Consider the following system of linear equations
\(\displaystyle \
\L\
\begin{array}{l}
{\rm }x_1 + x_2 + x_3 = 2 \\
2x_1 + 3x_2 + 3x_3 + 1x_4 = 4 \\
3x_1 + 3x_2 + 4x_3 + 3x_4 = 3 \\
4x_1 + 4x_2 + 4x_3 + 1x_4 = 1 \\
\end{array}
\\)
a. Rewrite this system of linear equations as a single matrix
equation in the form Ax = b.
b. Use the matrix \(\displaystyle A^{-1}\) to find the solution x.

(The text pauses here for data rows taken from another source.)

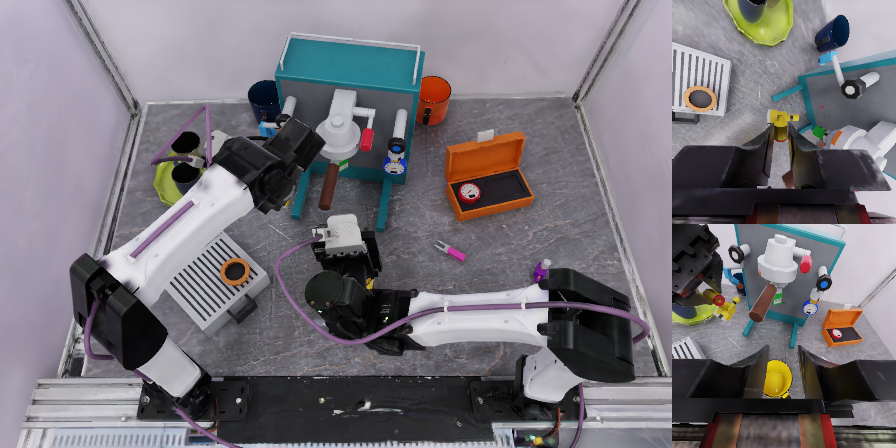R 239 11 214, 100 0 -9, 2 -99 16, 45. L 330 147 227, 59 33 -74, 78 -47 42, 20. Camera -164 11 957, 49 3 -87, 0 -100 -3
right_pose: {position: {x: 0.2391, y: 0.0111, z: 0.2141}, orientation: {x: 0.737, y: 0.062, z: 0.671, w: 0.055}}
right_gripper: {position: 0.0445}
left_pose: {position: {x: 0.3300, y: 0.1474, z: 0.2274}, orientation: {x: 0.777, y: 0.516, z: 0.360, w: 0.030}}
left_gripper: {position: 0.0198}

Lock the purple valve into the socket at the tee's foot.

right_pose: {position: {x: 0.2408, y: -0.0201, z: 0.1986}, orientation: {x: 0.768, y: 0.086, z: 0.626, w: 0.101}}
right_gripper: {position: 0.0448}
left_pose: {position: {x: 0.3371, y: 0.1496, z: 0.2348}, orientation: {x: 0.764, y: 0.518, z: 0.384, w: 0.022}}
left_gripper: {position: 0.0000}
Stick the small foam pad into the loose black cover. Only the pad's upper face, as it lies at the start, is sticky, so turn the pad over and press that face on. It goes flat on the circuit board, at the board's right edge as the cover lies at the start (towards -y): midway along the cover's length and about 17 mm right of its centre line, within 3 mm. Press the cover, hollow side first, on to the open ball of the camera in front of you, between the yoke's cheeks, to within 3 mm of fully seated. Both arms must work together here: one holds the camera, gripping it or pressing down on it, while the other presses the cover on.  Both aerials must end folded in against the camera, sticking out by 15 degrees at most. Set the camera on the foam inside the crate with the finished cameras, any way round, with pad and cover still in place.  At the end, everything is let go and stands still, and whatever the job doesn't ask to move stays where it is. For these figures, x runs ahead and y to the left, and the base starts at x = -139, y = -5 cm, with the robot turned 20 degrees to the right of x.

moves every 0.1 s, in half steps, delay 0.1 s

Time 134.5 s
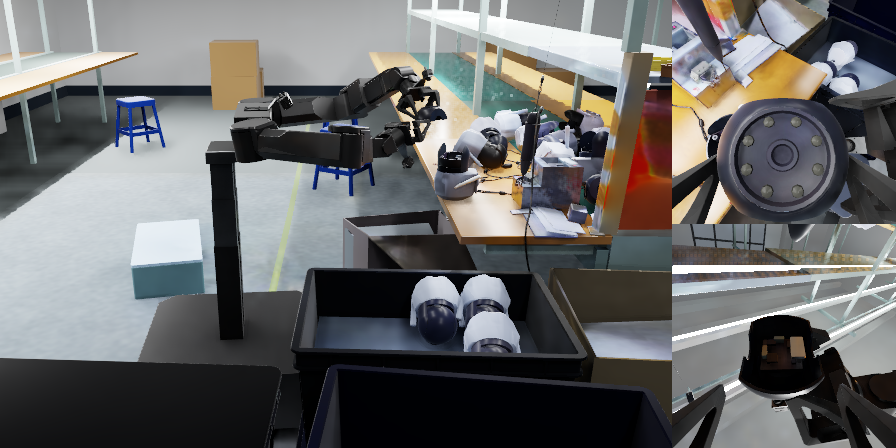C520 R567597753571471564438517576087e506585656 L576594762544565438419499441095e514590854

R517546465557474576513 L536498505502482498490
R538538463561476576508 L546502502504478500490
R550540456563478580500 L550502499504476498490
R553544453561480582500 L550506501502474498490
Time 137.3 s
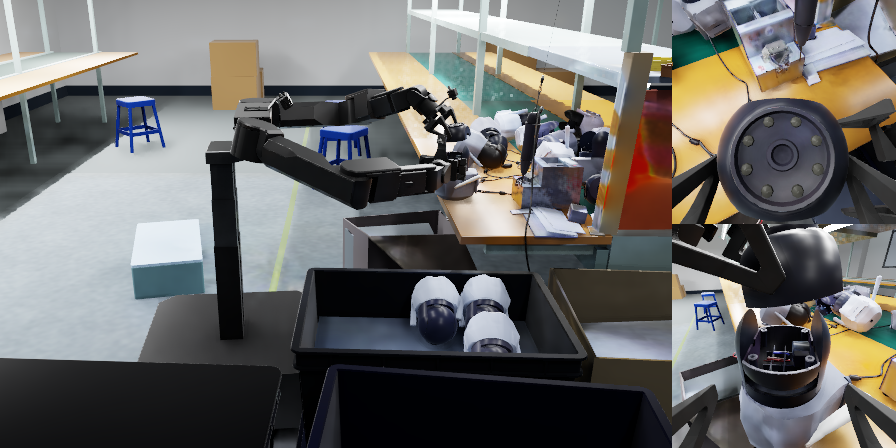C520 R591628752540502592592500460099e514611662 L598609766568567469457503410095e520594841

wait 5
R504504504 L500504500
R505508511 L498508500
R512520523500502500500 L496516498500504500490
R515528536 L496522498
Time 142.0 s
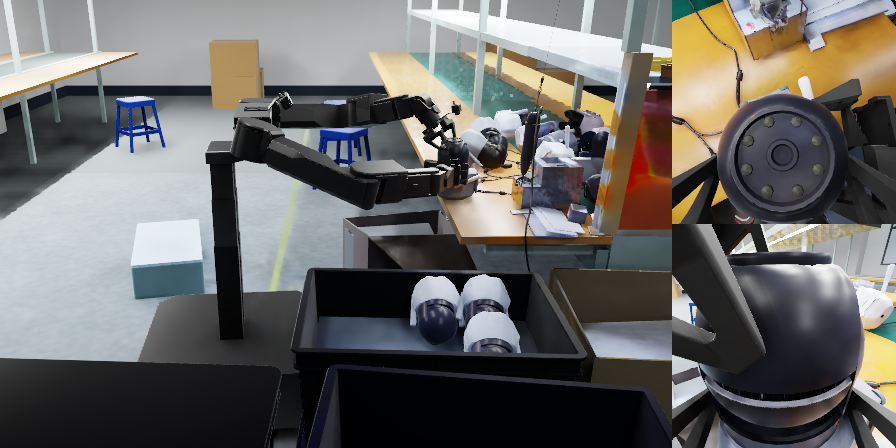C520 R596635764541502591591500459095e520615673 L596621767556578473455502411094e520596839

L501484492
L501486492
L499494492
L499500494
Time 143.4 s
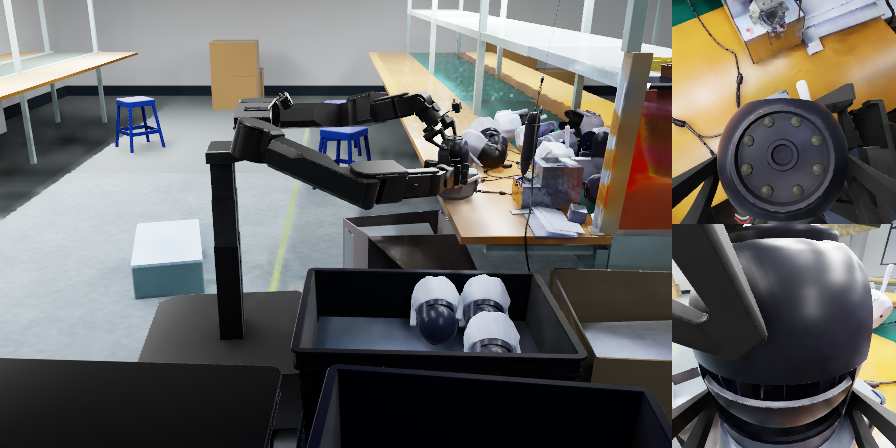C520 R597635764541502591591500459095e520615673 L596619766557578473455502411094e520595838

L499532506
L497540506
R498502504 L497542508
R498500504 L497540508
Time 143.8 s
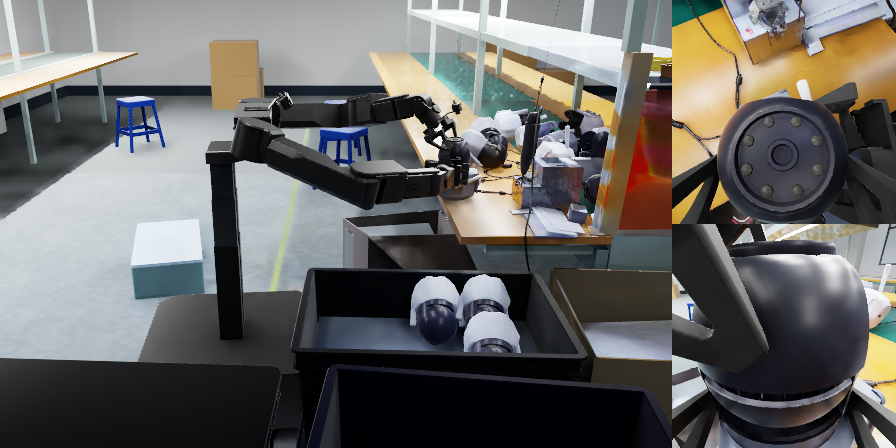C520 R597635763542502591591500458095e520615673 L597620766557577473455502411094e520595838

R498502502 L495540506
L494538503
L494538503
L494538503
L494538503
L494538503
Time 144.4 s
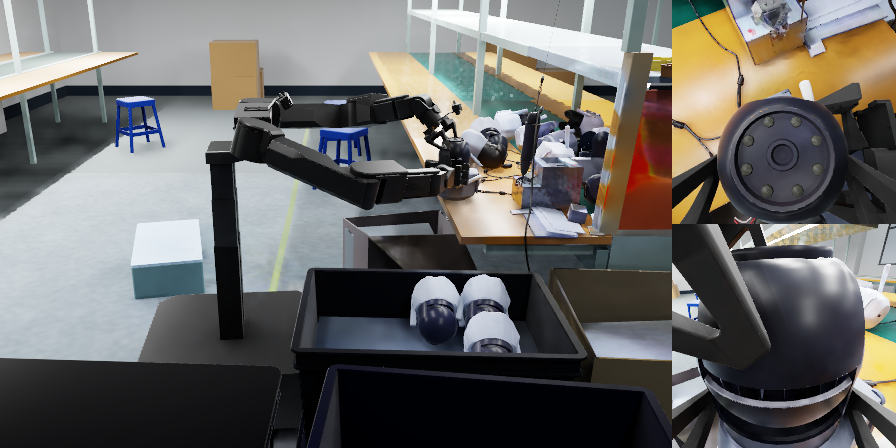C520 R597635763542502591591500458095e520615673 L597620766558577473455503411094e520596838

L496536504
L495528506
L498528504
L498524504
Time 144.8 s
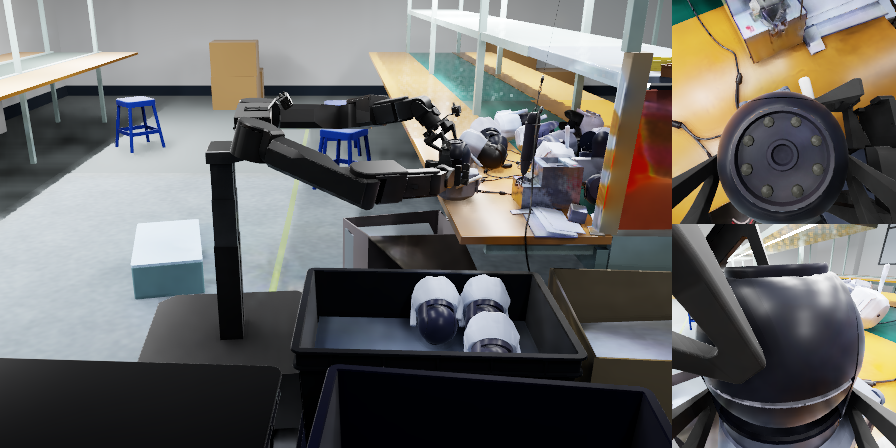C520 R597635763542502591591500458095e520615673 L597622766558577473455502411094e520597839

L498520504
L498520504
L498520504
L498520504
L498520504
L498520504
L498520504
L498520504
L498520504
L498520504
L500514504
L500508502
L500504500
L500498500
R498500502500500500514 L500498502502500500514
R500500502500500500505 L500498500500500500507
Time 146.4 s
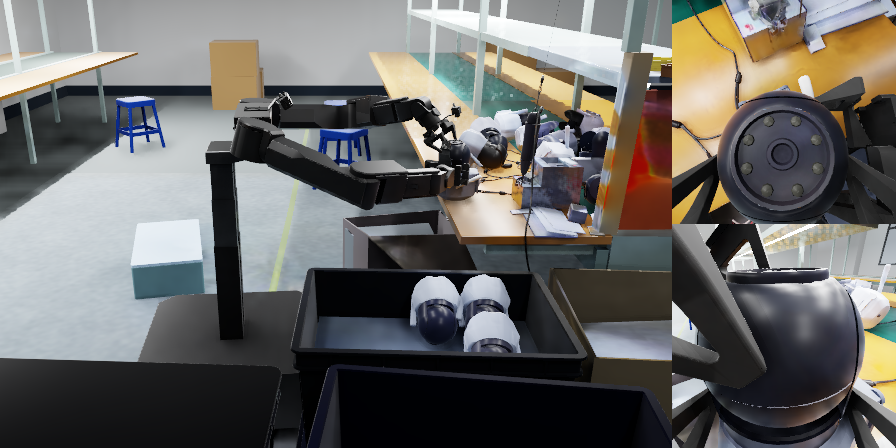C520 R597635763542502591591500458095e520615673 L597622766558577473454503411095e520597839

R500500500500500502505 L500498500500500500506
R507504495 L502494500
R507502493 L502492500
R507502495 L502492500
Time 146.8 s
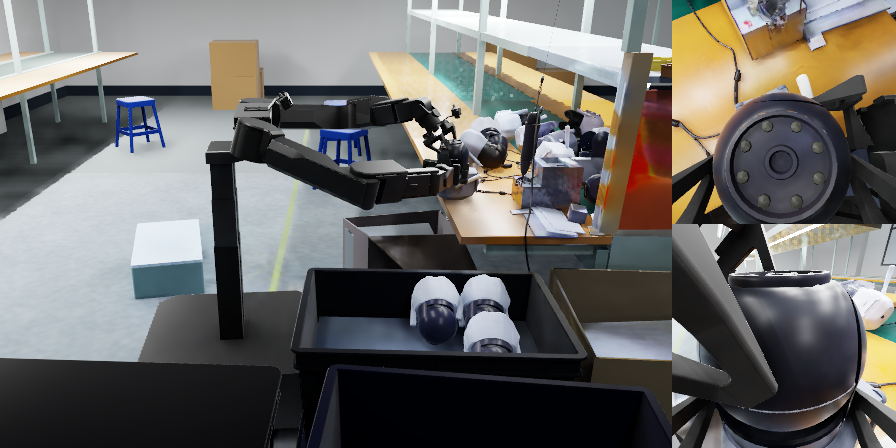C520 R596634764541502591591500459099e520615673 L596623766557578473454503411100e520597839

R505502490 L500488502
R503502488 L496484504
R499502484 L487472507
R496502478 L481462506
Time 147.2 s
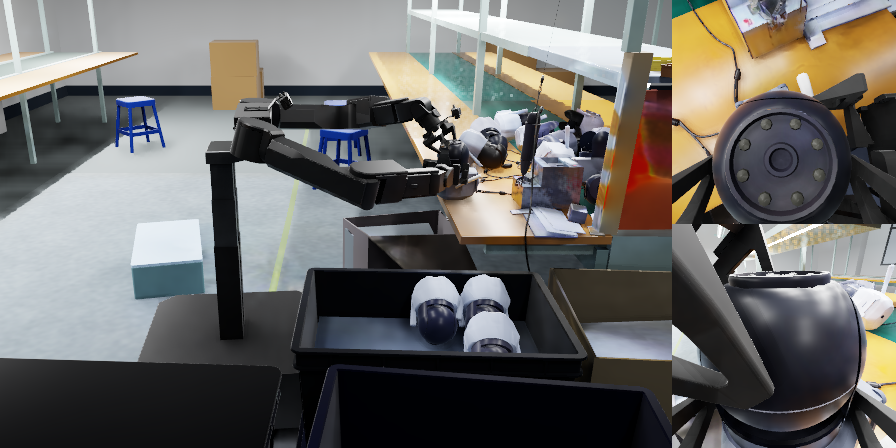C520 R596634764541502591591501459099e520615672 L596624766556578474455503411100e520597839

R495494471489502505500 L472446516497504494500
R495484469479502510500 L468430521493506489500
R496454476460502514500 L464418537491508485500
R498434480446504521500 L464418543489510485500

So I have done most of the work for the question but for some reason, my values for x1, x2, x3 and x4 seem to be wrong because when I put them into Ax=b and see if it matches up to the values for b, they don't and I don't know why because I'm doing everything right. I know my inverse of A is correct because I checked it and proved it was right. I am doing every other calculation right, I went over it at least 6 times still getting the same answers. I did another problem similar to one like this using the same method and got that right. I just don't know why my numbers are not matching up. Here's my work.
\(\displaystyle \
\L\
\begin{array}{l}
Ax = b \to \left[ {\begin{array}{*}
1 & 1 & 1 & 0 \\
2 & 3 & 3 & 1 \\
3 & 3 & 4 & 3 \\
4 & 4 & 4 & 1 \\
\end{array}} \right]\left[ {\begin{array}{*}
{x_1 } \\
{x_2 } \\
{x_3 } \\
{x_4 } \\
\end{array}} \right] = \left[ {\begin{array}{*}
2 \\
4 \\
3 \\
1 \\
\end{array}} \right] \\
x = A^{ - 1} b \to \left[ {\begin{array}{*}
{x_1 } \\
{x_2 } \\
{x_3 } \\
{x_4 } \\
\end{array}} \right] = \left[ {\begin{array}{*}
1 & 1 & 1 & 0 \\
2 & 3 & 3 & 1 \\
3 & 3 & 4 & 3 \\
4 & 4 & 4 & 1 \\
\end{array}} \right]^{ - 1} \left[ {\begin{array}{*}
2 \\
4 \\
3 \\
1 \\
\end{array}} \right] \\
\left[ {\begin{array}{*}
{x_1 } \\
{x_2 } \\
{x_3 } \\
{x_4 } \\
\end{array}} \right] = \left[ {\begin{array}{*}
{ - 1} & { - 1} & 0 & 1 \\
{ - 7} & 1 & { - 1} & 2 \\
9 & 0 & 1 & { - 3} \\
4 & 0 & 0 & 1 \\
\end{array}} \right]\left[ {\begin{array}{*}
2 \\
4 \\
3 \\
1 \\
\end{array}} \right] \\
\left[ {\begin{array}{*}
{x_1 } \\
{x_2 } \\
{x_3 } \\
{x_4 } \\
\end{array}} \right] = \left[ {\begin{array}{*}
{ - 5} \\
{ - 11} \\
{18} \\
9 \\
\end{array}} \right] \\
\\
Ax = b \to \left[ {\begin{array}{*}
1 & 1 & 1 & 0 \\
2 & 3 & 3 & 1 \\
3 & 3 & 4 & 3 \\
4 & 4 & 4 & 1 \\
\end{array}} \right]\left[ {\begin{array}{*}
{ - 5} \\
{ - 11} \\
{18} \\
9 \\
\end{array}} \right] = \left[ {\begin{array}{*}
2 \\
{20} \\
{51} \\
{17} \\
\end{array}} \right]
\\
\end{array}
\\)
Which does not equal to b. My x1 is correct which means I did something correctly but I don't know why x2, x3 or x4 are way off.